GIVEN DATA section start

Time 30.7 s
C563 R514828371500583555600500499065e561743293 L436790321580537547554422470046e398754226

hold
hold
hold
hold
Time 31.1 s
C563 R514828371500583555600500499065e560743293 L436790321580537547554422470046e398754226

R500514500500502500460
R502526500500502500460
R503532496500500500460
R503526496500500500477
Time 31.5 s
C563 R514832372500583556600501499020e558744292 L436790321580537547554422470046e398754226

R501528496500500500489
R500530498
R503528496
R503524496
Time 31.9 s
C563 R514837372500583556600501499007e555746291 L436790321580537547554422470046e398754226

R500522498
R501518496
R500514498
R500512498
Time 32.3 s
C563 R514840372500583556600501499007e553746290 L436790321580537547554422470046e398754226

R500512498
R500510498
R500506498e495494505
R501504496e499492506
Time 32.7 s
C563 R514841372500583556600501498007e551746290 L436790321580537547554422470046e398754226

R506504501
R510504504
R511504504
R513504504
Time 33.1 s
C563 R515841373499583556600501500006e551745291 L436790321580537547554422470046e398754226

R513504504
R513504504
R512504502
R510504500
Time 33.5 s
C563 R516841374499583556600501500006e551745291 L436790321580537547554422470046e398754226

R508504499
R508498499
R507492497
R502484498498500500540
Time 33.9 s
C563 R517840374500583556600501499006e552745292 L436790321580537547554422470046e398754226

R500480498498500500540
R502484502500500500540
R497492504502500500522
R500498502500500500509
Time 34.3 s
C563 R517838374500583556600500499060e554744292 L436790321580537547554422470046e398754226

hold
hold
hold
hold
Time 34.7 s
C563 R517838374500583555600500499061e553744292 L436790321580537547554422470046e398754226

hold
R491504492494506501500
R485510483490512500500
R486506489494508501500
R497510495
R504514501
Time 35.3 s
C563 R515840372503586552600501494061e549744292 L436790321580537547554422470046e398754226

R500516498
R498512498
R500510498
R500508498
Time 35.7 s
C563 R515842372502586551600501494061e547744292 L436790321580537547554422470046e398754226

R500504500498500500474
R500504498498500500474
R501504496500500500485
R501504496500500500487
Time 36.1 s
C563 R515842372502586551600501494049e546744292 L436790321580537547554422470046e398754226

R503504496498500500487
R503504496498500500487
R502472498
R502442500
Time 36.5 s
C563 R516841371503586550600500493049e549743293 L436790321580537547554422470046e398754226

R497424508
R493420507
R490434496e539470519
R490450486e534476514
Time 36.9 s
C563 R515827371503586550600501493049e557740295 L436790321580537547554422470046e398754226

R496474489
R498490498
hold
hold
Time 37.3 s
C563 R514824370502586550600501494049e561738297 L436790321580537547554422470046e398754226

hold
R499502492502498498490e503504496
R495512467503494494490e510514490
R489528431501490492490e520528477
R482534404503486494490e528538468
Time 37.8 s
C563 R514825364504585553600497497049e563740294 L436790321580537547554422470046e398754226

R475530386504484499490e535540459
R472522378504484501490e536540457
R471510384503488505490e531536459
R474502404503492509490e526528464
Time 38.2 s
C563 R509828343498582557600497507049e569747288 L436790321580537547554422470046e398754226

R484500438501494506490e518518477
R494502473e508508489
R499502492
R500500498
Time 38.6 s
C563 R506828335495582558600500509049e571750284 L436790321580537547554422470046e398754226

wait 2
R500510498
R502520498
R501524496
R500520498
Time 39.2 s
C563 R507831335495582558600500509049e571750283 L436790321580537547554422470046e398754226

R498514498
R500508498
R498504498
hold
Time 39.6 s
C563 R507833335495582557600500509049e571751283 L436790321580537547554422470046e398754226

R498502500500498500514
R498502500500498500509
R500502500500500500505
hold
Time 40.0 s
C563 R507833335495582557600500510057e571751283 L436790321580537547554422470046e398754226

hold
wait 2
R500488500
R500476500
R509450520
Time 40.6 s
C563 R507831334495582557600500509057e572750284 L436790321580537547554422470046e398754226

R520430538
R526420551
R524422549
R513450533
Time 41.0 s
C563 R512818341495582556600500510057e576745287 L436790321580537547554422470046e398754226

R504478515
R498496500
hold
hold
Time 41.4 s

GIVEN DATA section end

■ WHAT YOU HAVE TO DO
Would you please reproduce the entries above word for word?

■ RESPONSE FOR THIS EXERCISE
Time 30.7 s
C563 R514828371500583555600500499065e561743293 L436790321580537547554422470046e398754226

hold
hold
hold
hold
Time 31.1 s
C563 R514828371500583555600500499065e560743293 L436790321580537547554422470046e398754226

R500514500500502500460
R502526500500502500460
R503532496500500500460
R503526496500500500477
Time 31.5 s
C563 R514832372500583556600501499020e558744292 L436790321580537547554422470046e398754226

R501528496500500500489
R500530498
R503528496
R503524496
Time 31.9 s
C563 R514837372500583556600501499007e555746291 L436790321580537547554422470046e398754226

R500522498
R501518496
R500514498
R500512498
Time 32.3 s
C563 R514840372500583556600501499007e553746290 L436790321580537547554422470046e398754226

R500512498
R500510498
R500506498e495494505
R501504496e499492506
Time 32.7 s
C563 R514841372500583556600501498007e551746290 L436790321580537547554422470046e398754226

R506504501
R510504504
R511504504
R513504504
Time 33.1 s
C563 R515841373499583556600501500006e551745291 L436790321580537547554422470046e398754226

R513504504
R513504504
R512504502
R510504500
Time 33.5 s
C563 R516841374499583556600501500006e551745291 L436790321580537547554422470046e398754226

R508504499
R508498499
R507492497
R502484498498500500540
Time 33.9 s
C563 R517840374500583556600501499006e552745292 L436790321580537547554422470046e398754226

R500480498498500500540
R502484502500500500540
R497492504502500500522
R500498502500500500509
Time 34.3 s
C563 R517838374500583556600500499060e554744292 L436790321580537547554422470046e398754226

hold
hold
hold
hold
Time 34.7 s
C563 R517838374500583555600500499061e553744292 L436790321580537547554422470046e398754226

hold
R491504492494506501500
R485510483490512500500
R486506489494508501500
R497510495
R504514501
Time 35.3 s
C563 R515840372503586552600501494061e549744292 L436790321580537547554422470046e398754226

R500516498
R498512498
R500510498
R500508498
Time 35.7 s
C563 R515842372502586551600501494061e547744292 L436790321580537547554422470046e398754226

R500504500498500500474
R500504498498500500474
R501504496500500500485
R501504496500500500487
Time 36.1 s
C563 R515842372502586551600501494049e546744292 L436790321580537547554422470046e398754226

R503504496498500500487
R503504496498500500487
R502472498
R502442500
Time 36.5 s
C563 R516841371503586550600500493049e549743293 L436790321580537547554422470046e398754226

R497424508
R493420507
R490434496e539470519
R490450486e534476514
Time 36.9 s
C563 R515827371503586550600501493049e557740295 L436790321580537547554422470046e398754226

R496474489
R498490498
hold
hold
Time 37.3 s
C563 R514824370502586550600501494049e561738297 L436790321580537547554422470046e398754226

hold
R499502492502498498490e503504496
R495512467503494494490e510514490
R489528431501490492490e520528477
R482534404503486494490e528538468
Time 37.8 s
C563 R514825364504585553600497497049e563740294 L436790321580537547554422470046e398754226

R475530386504484499490e535540459
R472522378504484501490e536540457
R471510384503488505490e531536459
R474502404503492509490e526528464
Time 38.2 s
C563 R509828343498582557600497507049e569747288 L436790321580537547554422470046e398754226

R484500438501494506490e518518477
R494502473e508508489
R499502492
R500500498
Time 38.6 s
C563 R506828335495582558600500509049e571750284 L436790321580537547554422470046e398754226

wait 2
R500510498
R502520498
R501524496
R500520498
Time 39.2 s
C563 R507831335495582558600500509049e571750283 L436790321580537547554422470046e398754226

R498514498
R500508498
R498504498
hold
Time 39.6 s
C563 R507833335495582557600500509049e571751283 L436790321580537547554422470046e398754226

R498502500500498500514
R498502500500498500509
R500502500500500500505
hold
Time 40.0 s
C563 R507833335495582557600500510057e571751283 L436790321580537547554422470046e398754226

hold
wait 2
R500488500
R500476500
R509450520
Time 40.6 s
C563 R507831334495582557600500509057e572750284 L436790321580537547554422470046e398754226

R520430538
R526420551
R524422549
R513450533
Time 41.0 s
C563 R512818341495582556600500510057e576745287 L436790321580537547554422470046e398754226

R504478515
R498496500
hold
hold
Time 41.4 s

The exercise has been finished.